[Numpy-discussion] 2D binning

Wed Jun 2 01:15:39 EDT 2010

On Tue, Jun 1, 2010 at 1:51 PM, Wes McKinney <wesmckinn at gmail.com> wrote:
> On Tue, Jun 1, 2010 at 4:49 PM, Zachary Pincus <zachary.pincus at yale.edu> wrote:
>>> Hi
>>> Can anyone think of a clever (non-lopping) solution to the following?
>>>
>>> A have a list of latitudes, a list of longitudes, and list of data
>>> values. All lists are the same length.
>>>
>>> I want to compute an average  of data values for each lat/lon pair.
>>> e.g. if lat[1001] lon[1001] = lat[2001] [lon [2001] then
>>> data[1001] = (data[1001] + data[2001])/2
>>>
>>> Looping is going to take wayyyy to long.
>>
>> As a start, are the "equal" lat/lon pairs exactly equal (i.e. either
>> not floating-point, or floats that will always compare equal, that is,
>> the floating-point bit-patterns will be guaranteed to be identical) or
>> approximately equal to float tolerance?
>>
>> If you're in the approx-equal case, then look at the KD-tree in scipy
>> for doing near-neighbors queries.
>>
>> If you're in the exact-equal case, you could consider hashing the lat/
>> lon pairs or something. At least then the looping is O(N) and not
>> O(N^2):
>>
>> import collections
>> grouped = collections.defaultdict(list)
>> for lt, ln, da in zip(lat, lon, data):
>>   grouped[(lt, ln)].append(da)
>>
>> averaged = dict((ltln, numpy.mean(da)) for ltln, da in grouped.items())
>>
>> Is that fast enough?
>>
>> Zach
>> _______________________________________________
>> NumPy-Discussion mailing list
>> NumPy-Discussion at scipy.org
>> http://mail.scipy.org/mailman/listinfo/numpy-discussion
>>
>
> This is a pretty good example of the "group-by" problem that will
> hopefully work its way into a future edition of NumPy.

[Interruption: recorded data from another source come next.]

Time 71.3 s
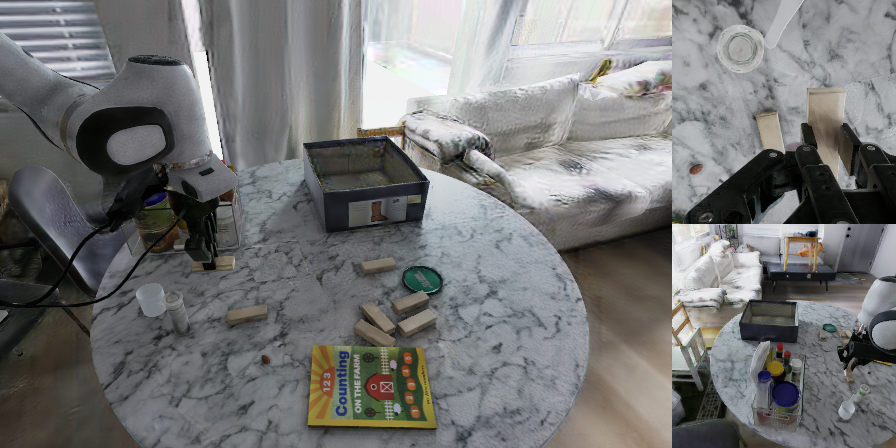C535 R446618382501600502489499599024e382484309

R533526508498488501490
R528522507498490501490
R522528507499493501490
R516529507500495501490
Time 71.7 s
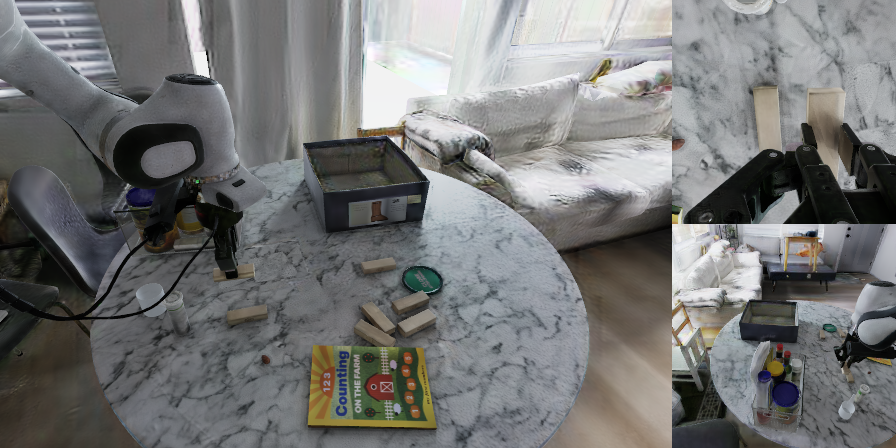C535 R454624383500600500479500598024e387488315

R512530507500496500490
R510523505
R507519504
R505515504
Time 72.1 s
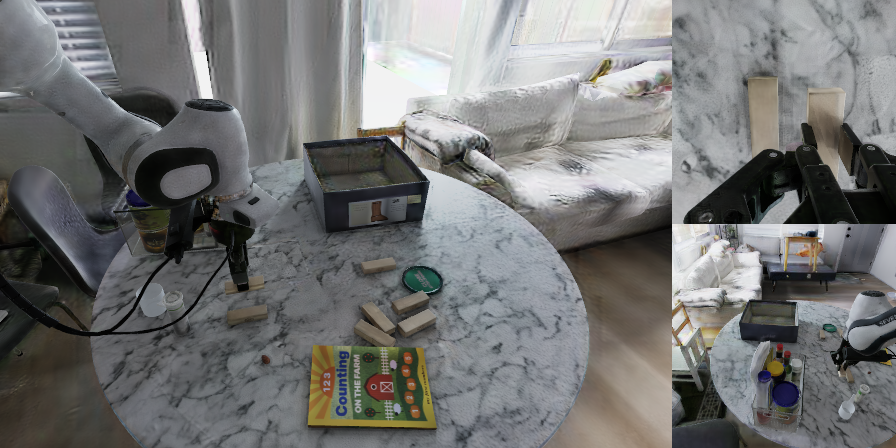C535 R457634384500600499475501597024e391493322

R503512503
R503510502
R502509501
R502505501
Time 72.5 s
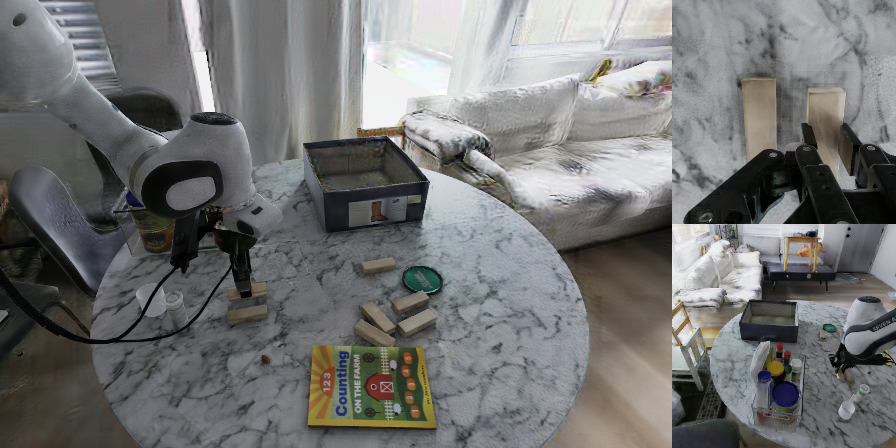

Given that, a
> good approach would be to produce a unique key from the lat and lon
> vectors, and pass that off to the groupby routine (when it exists).
> _______________________________________________
> NumPy-Discussion mailing list
> NumPy-Discussion at scipy.org
> http://mail.scipy.org/mailman/listinfo/numpy-discussion
>

meanwhile groupby from itertools will work but might be a bit slower
since it'll have to convert every row to tuple and group in a list.

import numpy as np
import itertools

# fake data
N = 10000
lats = np.repeat(180 * (np.random.ranf(N/ 250) - 0.5), 250)
lons = np.repeat(360 * (np.random.ranf(N/ 250) - 0.5), 250)

np.random.shuffle(lats)
np.random.shuffle(lons)

vals = np.arange(N)
#####################################

inds = np.lexsort((lons, lats))

sorted_lats = lats[inds]
sorted_lons = lons[inds]
sorted_vals = vals[inds]

llv = np.array((sorted_lats, sorted_lons, sorted_vals)).T

for (lat, lon), group in itertools.groupby(llv, lambda row: tuple(row[:2])):
    group_vals = [g[-1] for g in group]
    print lat, lon, np.mean(group_vals)

# make sure the mean for the last lat/lon from the loop matches the mean
# for that lat/lon from original data.
tests_idx, = np.where((lats == lat) & (lons == lon))
assert np.mean(vals[tests_idx]) == np.mean(group_vals)